With trembling hand he shot the first of his magic shafts: it grazed a wing. The second came closer, and cut away a few of the bright red feathers, which fluttered and fell like flakes of fire in the water. The third, which he carefully aimed and drew home upon the string with all his force, made the lucky hit, and passed through the neck of the bird a little above the breast.

"The bird is mine," said Maidwa, to himself; but to his great surprise, instead of seeing it droop its neck and drift to the shore, the Red Swan flapped its wings, rose slowly, and flew off with a majestic motion toward the falling sun.
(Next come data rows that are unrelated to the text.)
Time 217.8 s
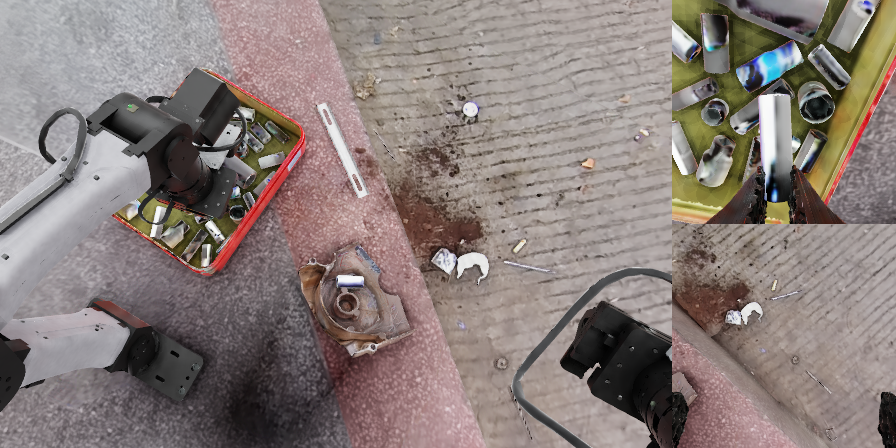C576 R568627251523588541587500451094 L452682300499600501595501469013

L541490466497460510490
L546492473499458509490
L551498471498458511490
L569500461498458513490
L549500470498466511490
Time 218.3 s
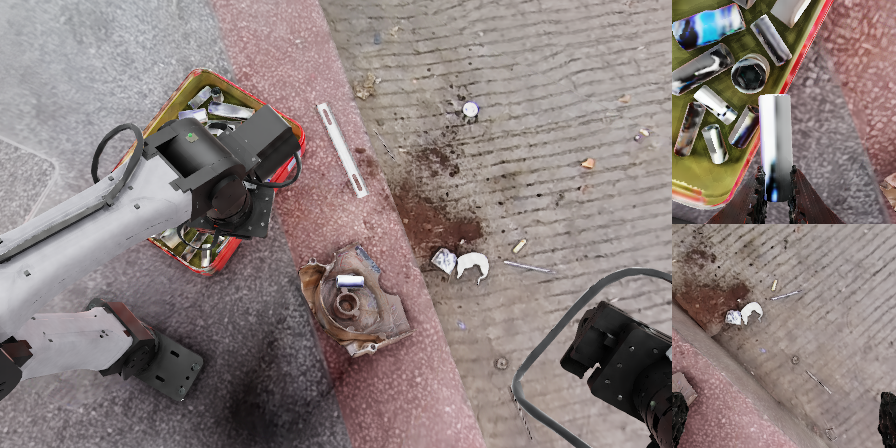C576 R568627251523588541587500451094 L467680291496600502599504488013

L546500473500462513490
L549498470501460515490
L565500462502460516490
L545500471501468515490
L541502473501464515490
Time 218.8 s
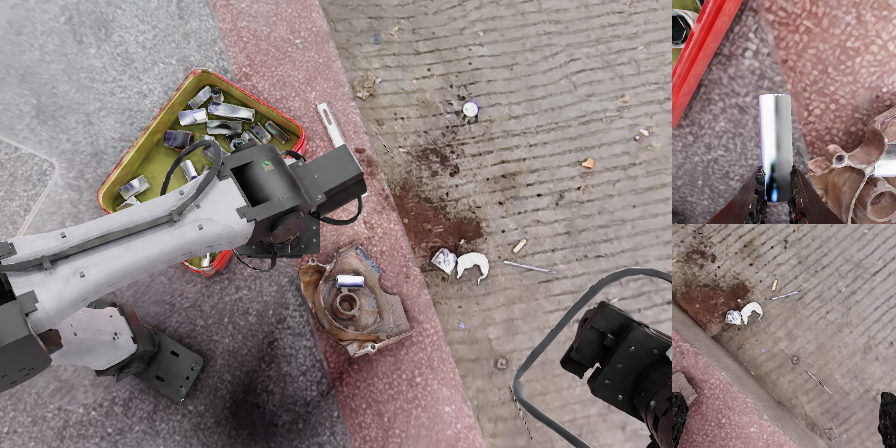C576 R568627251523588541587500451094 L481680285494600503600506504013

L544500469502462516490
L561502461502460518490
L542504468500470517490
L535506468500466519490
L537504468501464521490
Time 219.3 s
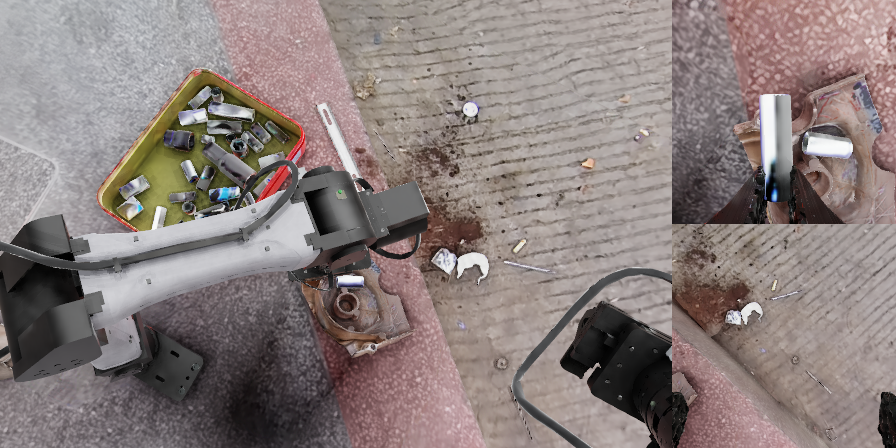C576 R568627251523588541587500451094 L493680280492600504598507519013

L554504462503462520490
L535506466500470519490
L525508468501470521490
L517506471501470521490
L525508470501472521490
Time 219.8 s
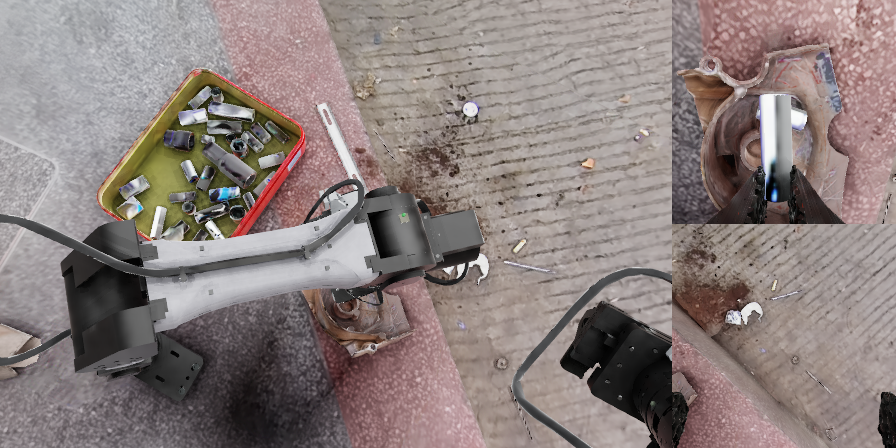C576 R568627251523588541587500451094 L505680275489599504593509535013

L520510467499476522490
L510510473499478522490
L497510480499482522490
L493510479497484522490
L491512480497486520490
Maidwa, that he might meet his brothers, rescued two of the magic arrows from the water; and although the third was borne off, he had a hope yet to recover that too, and to be master of the swan. He was noted for his speed; for he would shoot an arrow and then run so fast that the arrow always fell behind him; and he now set off at his best speed of foot. "I can run fast," he thought, "and I can get up with the swan some time or other."

He sped on, over hills and prairies, toward the west, and was only going to take one more run, and then seek a place to sleep for the night, when, suddenly, he heard noises at a distance, like the murmur of waters against the shore; as he went on, he heard voices, and presently he saw people, some of whom were busy felling trees, and the strokes of their labor echoed through the woods.